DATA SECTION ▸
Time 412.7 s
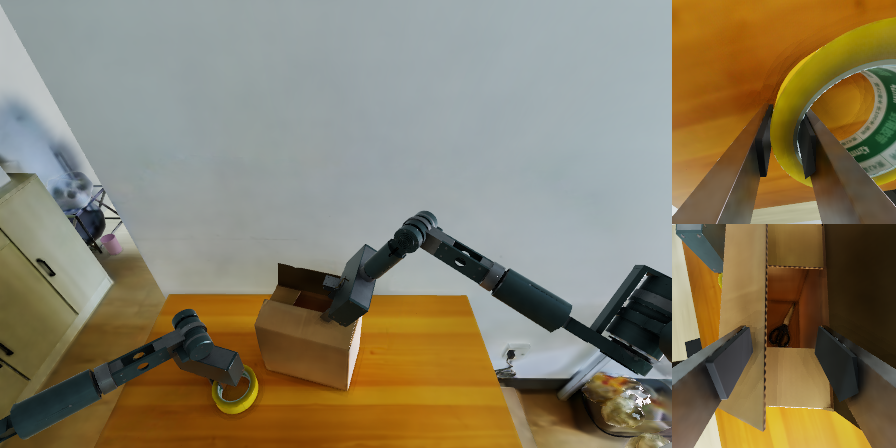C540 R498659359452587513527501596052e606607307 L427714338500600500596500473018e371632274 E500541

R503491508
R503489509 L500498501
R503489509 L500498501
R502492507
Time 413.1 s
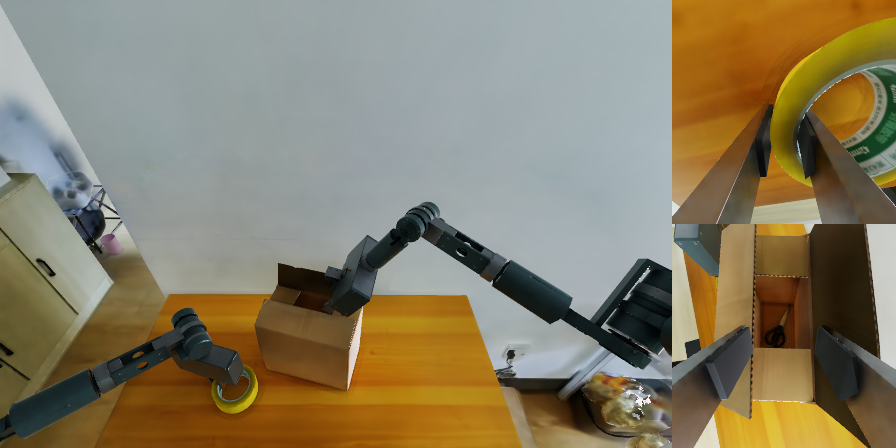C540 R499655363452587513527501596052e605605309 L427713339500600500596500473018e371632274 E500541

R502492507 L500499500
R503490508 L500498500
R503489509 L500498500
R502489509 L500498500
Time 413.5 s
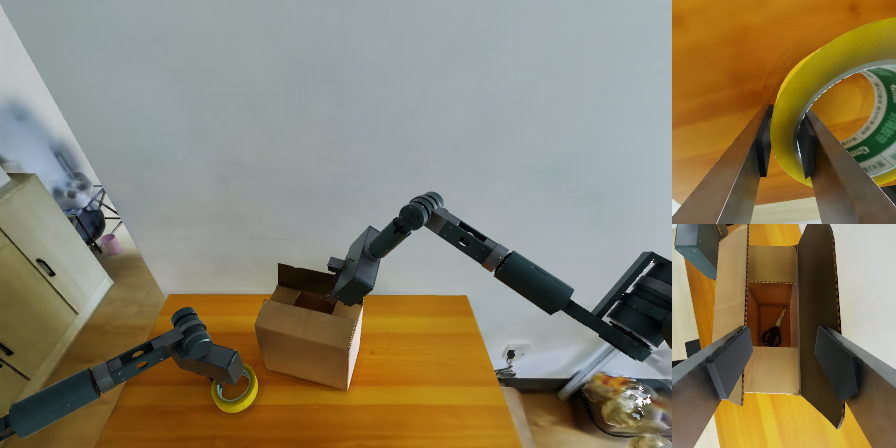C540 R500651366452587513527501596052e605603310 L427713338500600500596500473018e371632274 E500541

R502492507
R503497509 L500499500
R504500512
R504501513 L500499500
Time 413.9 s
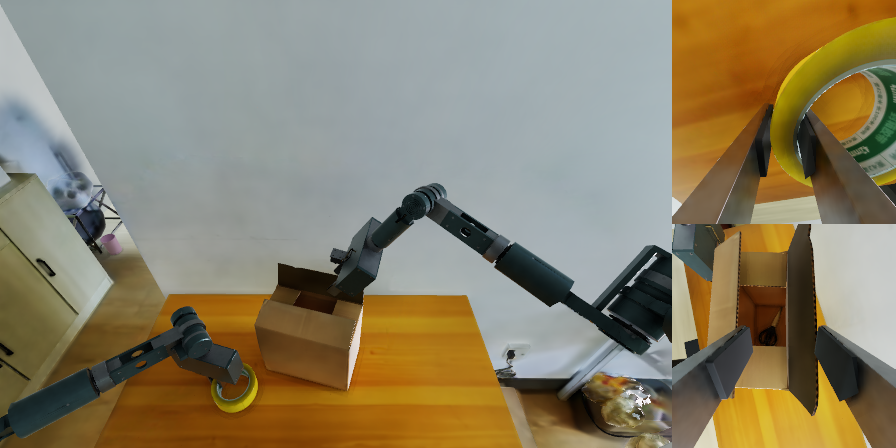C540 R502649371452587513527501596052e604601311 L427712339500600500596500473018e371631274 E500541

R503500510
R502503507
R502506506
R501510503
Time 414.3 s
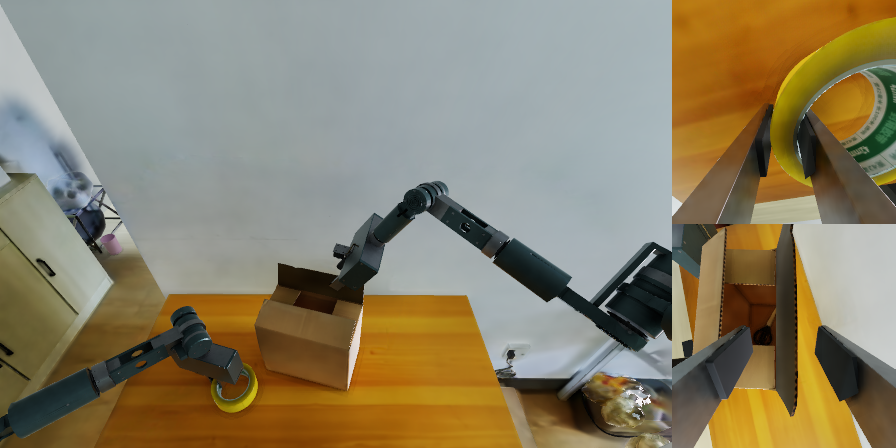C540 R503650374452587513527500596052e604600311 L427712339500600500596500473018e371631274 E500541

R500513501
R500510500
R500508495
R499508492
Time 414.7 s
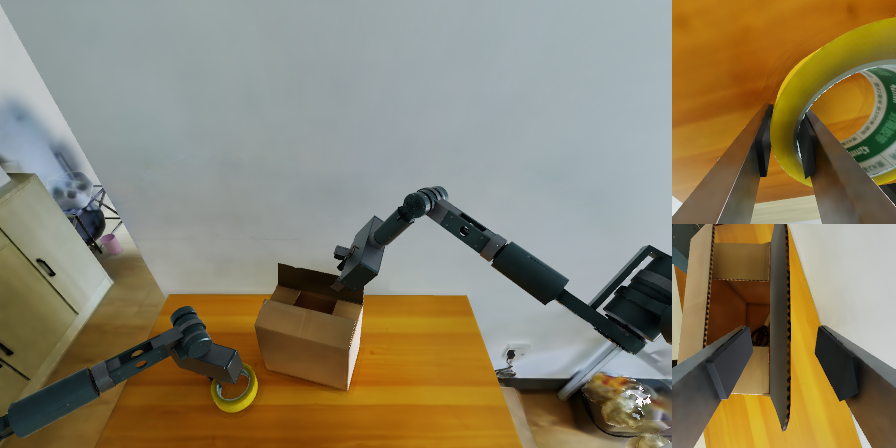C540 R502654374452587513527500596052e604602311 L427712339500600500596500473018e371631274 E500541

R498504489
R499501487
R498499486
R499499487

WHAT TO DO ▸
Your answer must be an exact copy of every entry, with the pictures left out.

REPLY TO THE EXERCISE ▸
Time 412.7 s
C540 R498659359452587513527501596052e606607307 L427714338500600500596500473018e371632274 E500541

R503491508
R503489509 L500498501
R503489509 L500498501
R502492507
Time 413.1 s
C540 R499655363452587513527501596052e605605309 L427713339500600500596500473018e371632274 E500541

R502492507 L500499500
R503490508 L500498500
R503489509 L500498500
R502489509 L500498500
Time 413.5 s
C540 R500651366452587513527501596052e605603310 L427713338500600500596500473018e371632274 E500541

R502492507
R503497509 L500499500
R504500512
R504501513 L500499500
Time 413.9 s
C540 R502649371452587513527501596052e604601311 L427712339500600500596500473018e371631274 E500541

R503500510
R502503507
R502506506
R501510503
Time 414.3 s
C540 R503650374452587513527500596052e604600311 L427712339500600500596500473018e371631274 E500541

R500513501
R500510500
R500508495
R499508492
Time 414.7 s
C540 R502654374452587513527500596052e604602311 L427712339500600500596500473018e371631274 E500541

R498504489
R499501487
R498499486
R499499487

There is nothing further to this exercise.